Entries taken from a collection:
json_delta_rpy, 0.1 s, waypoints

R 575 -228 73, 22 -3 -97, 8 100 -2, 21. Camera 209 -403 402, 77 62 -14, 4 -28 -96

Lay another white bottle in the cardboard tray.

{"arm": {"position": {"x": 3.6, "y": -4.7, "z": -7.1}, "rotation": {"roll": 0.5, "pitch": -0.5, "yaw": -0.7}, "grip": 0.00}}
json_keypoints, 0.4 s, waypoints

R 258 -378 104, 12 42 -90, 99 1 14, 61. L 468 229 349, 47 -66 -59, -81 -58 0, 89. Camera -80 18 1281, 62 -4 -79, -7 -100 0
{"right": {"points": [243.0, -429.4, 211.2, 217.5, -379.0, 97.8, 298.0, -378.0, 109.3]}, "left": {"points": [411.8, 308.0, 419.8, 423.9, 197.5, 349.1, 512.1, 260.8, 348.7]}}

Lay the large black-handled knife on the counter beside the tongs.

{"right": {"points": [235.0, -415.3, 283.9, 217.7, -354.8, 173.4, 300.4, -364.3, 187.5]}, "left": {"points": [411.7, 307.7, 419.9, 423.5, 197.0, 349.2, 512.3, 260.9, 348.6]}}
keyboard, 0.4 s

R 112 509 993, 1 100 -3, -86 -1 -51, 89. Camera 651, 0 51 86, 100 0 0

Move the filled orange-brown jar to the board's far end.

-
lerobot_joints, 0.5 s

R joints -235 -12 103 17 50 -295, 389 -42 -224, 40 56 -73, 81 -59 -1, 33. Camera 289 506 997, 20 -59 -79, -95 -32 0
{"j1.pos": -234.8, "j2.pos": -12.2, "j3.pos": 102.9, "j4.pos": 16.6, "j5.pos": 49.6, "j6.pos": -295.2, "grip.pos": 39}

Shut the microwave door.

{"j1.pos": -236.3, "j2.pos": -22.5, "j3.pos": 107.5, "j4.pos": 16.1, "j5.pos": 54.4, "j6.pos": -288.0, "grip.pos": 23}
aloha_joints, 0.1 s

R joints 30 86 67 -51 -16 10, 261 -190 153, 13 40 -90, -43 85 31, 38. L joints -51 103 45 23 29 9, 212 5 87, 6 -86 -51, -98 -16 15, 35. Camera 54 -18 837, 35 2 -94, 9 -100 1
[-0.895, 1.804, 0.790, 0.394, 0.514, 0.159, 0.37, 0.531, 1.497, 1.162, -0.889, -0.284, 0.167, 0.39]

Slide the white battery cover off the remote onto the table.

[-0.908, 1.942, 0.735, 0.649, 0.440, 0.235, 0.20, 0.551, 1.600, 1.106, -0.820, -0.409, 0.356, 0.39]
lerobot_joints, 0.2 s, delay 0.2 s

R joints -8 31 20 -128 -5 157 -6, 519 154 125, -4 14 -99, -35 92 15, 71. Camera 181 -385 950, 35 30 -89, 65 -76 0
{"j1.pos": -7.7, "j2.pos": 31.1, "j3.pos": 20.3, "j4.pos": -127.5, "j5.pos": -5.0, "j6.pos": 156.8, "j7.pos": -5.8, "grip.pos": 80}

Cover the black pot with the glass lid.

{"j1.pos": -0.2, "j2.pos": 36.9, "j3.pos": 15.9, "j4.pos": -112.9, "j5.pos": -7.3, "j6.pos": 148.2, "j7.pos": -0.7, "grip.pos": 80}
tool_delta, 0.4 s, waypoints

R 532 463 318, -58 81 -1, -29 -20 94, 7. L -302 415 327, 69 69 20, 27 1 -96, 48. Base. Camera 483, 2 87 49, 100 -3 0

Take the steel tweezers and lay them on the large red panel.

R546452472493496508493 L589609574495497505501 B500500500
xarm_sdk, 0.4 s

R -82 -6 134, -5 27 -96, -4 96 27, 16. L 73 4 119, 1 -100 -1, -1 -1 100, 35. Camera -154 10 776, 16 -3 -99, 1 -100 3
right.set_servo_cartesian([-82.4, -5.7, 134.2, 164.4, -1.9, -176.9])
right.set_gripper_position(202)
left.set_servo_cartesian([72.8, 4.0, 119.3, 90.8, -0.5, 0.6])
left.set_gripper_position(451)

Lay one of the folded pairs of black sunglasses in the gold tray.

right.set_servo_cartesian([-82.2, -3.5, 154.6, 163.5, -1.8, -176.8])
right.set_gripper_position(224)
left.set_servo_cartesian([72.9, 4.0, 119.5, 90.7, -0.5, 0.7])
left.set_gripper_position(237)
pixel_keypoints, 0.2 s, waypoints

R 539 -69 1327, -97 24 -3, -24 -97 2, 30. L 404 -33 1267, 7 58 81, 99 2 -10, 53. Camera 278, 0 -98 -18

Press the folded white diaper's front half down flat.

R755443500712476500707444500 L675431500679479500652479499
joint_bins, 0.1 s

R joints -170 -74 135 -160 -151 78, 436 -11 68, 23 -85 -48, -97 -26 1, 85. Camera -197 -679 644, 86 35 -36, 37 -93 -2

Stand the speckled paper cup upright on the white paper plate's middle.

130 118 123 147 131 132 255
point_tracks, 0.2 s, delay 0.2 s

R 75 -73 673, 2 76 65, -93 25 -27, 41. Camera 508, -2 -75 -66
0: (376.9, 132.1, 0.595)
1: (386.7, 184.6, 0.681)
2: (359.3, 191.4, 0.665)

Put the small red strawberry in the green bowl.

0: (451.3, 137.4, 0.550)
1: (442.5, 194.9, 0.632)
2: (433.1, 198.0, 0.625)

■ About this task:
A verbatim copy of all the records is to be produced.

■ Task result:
json_delta_rpy, 0.1 s, waypoints

R 575 -228 73, 22 -3 -97, 8 100 -2, 21. Camera 209 -403 402, 77 62 -14, 4 -28 -96

Lay another white bottle in the cardboard tray.

{"arm": {"position": {"x": 3.6, "y": -4.7, "z": -7.1}, "rotation": {"roll": 0.5, "pitch": -0.5, "yaw": -0.7}, "grip": 0.00}}
json_keypoints, 0.4 s, waypoints

R 258 -378 104, 12 42 -90, 99 1 14, 61. L 468 229 349, 47 -66 -59, -81 -58 0, 89. Camera -80 18 1281, 62 -4 -79, -7 -100 0
{"right": {"points": [243.0, -429.4, 211.2, 217.5, -379.0, 97.8, 298.0, -378.0, 109.3]}, "left": {"points": [411.8, 308.0, 419.8, 423.9, 197.5, 349.1, 512.1, 260.8, 348.7]}}

Lay the large black-handled knife on the counter beside the tongs.

{"right": {"points": [235.0, -415.3, 283.9, 217.7, -354.8, 173.4, 300.4, -364.3, 187.5]}, "left": {"points": [411.7, 307.7, 419.9, 423.5, 197.0, 349.2, 512.3, 260.9, 348.6]}}
keyboard, 0.4 s

R 112 509 993, 1 100 -3, -86 -1 -51, 89. Camera 651, 0 51 86, 100 0 0

Move the filled orange-brown jar to the board's far end.

-
lerobot_joints, 0.5 s

R joints -235 -12 103 17 50 -295, 389 -42 -224, 40 56 -73, 81 -59 -1, 33. Camera 289 506 997, 20 -59 -79, -95 -32 0
{"j1.pos": -234.8, "j2.pos": -12.2, "j3.pos": 102.9, "j4.pos": 16.6, "j5.pos": 49.6, "j6.pos": -295.2, "grip.pos": 39}

Shut the microwave door.

{"j1.pos": -236.3, "j2.pos": -22.5, "j3.pos": 107.5, "j4.pos": 16.1, "j5.pos": 54.4, "j6.pos": -288.0, "grip.pos": 23}
aloha_joints, 0.1 s

R joints 30 86 67 -51 -16 10, 261 -190 153, 13 40 -90, -43 85 31, 38. L joints -51 103 45 23 29 9, 212 5 87, 6 -86 -51, -98 -16 15, 35. Camera 54 -18 837, 35 2 -94, 9 -100 1
[-0.895, 1.804, 0.790, 0.394, 0.514, 0.159, 0.37, 0.531, 1.497, 1.162, -0.889, -0.284, 0.167, 0.39]

Slide the white battery cover off the remote onto the table.

[-0.908, 1.942, 0.735, 0.649, 0.440, 0.235, 0.20, 0.551, 1.600, 1.106, -0.820, -0.409, 0.356, 0.39]
lerobot_joints, 0.2 s, delay 0.2 s

R joints -8 31 20 -128 -5 157 -6, 519 154 125, -4 14 -99, -35 92 15, 71. Camera 181 -385 950, 35 30 -89, 65 -76 0
{"j1.pos": -7.7, "j2.pos": 31.1, "j3.pos": 20.3, "j4.pos": -127.5, "j5.pos": -5.0, "j6.pos": 156.8, "j7.pos": -5.8, "grip.pos": 80}

Cover the black pot with the glass lid.

{"j1.pos": -0.2, "j2.pos": 36.9, "j3.pos": 15.9, "j4.pos": -112.9, "j5.pos": -7.3, "j6.pos": 148.2, "j7.pos": -0.7, "grip.pos": 80}
tool_delta, 0.4 s, waypoints

R 532 463 318, -58 81 -1, -29 -20 94, 7. L -302 415 327, 69 69 20, 27 1 -96, 48. Base. Camera 483, 2 87 49, 100 -3 0

Take the steel tweezers and lay them on the large red panel.

R546452472493496508493 L589609574495497505501 B500500500
xarm_sdk, 0.4 s

R -82 -6 134, -5 27 -96, -4 96 27, 16. L 73 4 119, 1 -100 -1, -1 -1 100, 35. Camera -154 10 776, 16 -3 -99, 1 -100 3
right.set_servo_cartesian([-82.4, -5.7, 134.2, 164.4, -1.9, -176.9])
right.set_gripper_position(202)
left.set_servo_cartesian([72.8, 4.0, 119.3, 90.8, -0.5, 0.6])
left.set_gripper_position(451)

Lay one of the folded pairs of black sunglasses in the gold tray.

right.set_servo_cartesian([-82.2, -3.5, 154.6, 163.5, -1.8, -176.8])
right.set_gripper_position(224)
left.set_servo_cartesian([72.9, 4.0, 119.5, 90.7, -0.5, 0.7])
left.set_gripper_position(237)
pixel_keypoints, 0.2 s, waypoints

R 539 -69 1327, -97 24 -3, -24 -97 2, 30. L 404 -33 1267, 7 58 81, 99 2 -10, 53. Camera 278, 0 -98 -18

Press the folded white diaper's front half down flat.

R755443500712476500707444500 L675431500679479500652479499
joint_bins, 0.1 s

R joints -170 -74 135 -160 -151 78, 436 -11 68, 23 -85 -48, -97 -26 1, 85. Camera -197 -679 644, 86 35 -36, 37 -93 -2

Stand the speckled paper cup upright on the white paper plate's middle.

130 118 123 147 131 132 255
point_tracks, 0.2 s, delay 0.2 s

R 75 -73 673, 2 76 65, -93 25 -27, 41. Camera 508, -2 -75 -66
0: (376.9, 132.1, 0.595)
1: (386.7, 184.6, 0.681)
2: (359.3, 191.4, 0.665)

Put the small red strawberry in the green bowl.

0: (451.3, 137.4, 0.550)
1: (442.5, 194.9, 0.632)
2: (433.1, 198.0, 0.625)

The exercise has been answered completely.